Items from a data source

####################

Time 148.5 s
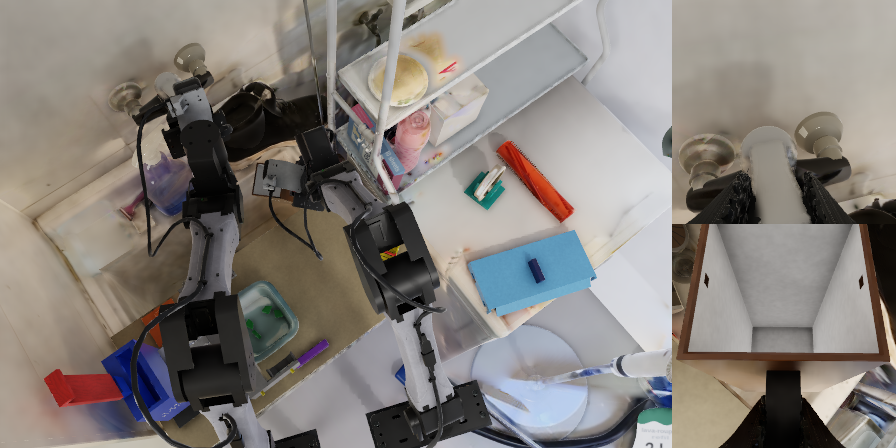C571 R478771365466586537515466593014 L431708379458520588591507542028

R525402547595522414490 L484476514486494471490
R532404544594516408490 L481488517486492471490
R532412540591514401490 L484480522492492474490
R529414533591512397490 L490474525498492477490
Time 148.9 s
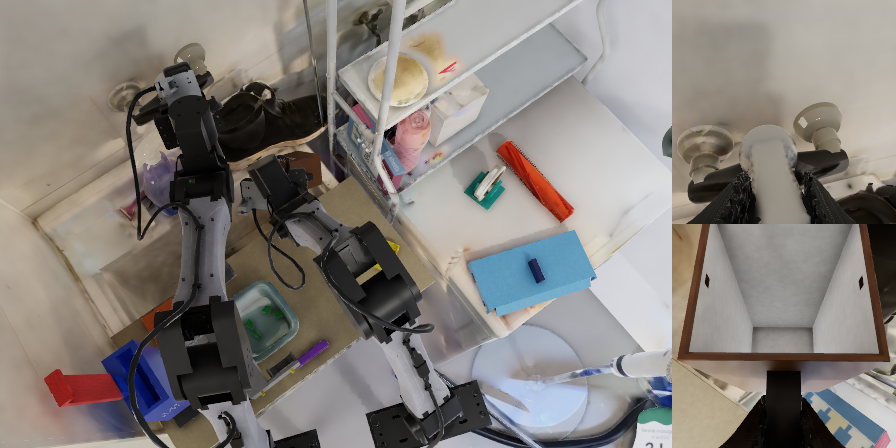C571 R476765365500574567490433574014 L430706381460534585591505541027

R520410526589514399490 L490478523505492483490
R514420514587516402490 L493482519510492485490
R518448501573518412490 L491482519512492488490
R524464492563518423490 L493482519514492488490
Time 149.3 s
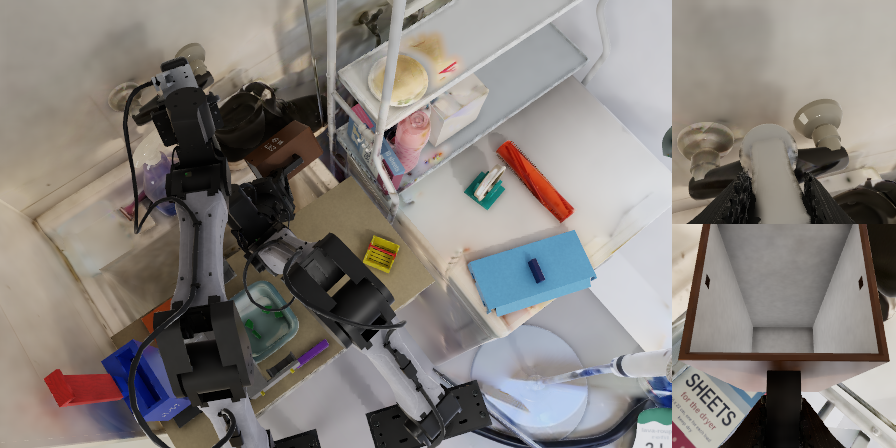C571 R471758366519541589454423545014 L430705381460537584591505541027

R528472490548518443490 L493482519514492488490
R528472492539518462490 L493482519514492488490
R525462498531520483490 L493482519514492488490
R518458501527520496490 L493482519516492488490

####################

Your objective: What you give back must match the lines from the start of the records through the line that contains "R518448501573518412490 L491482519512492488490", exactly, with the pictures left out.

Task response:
Time 148.5 s
C571 R478771365466586537515466593014 L431708379458520588591507542028

R525402547595522414490 L484476514486494471490
R532404544594516408490 L481488517486492471490
R532412540591514401490 L484480522492492474490
R529414533591512397490 L490474525498492477490
Time 148.9 s
C571 R476765365500574567490433574014 L430706381460534585591505541027

R520410526589514399490 L490478523505492483490
R514420514587516402490 L493482519510492485490
R518448501573518412490 L491482519512492488490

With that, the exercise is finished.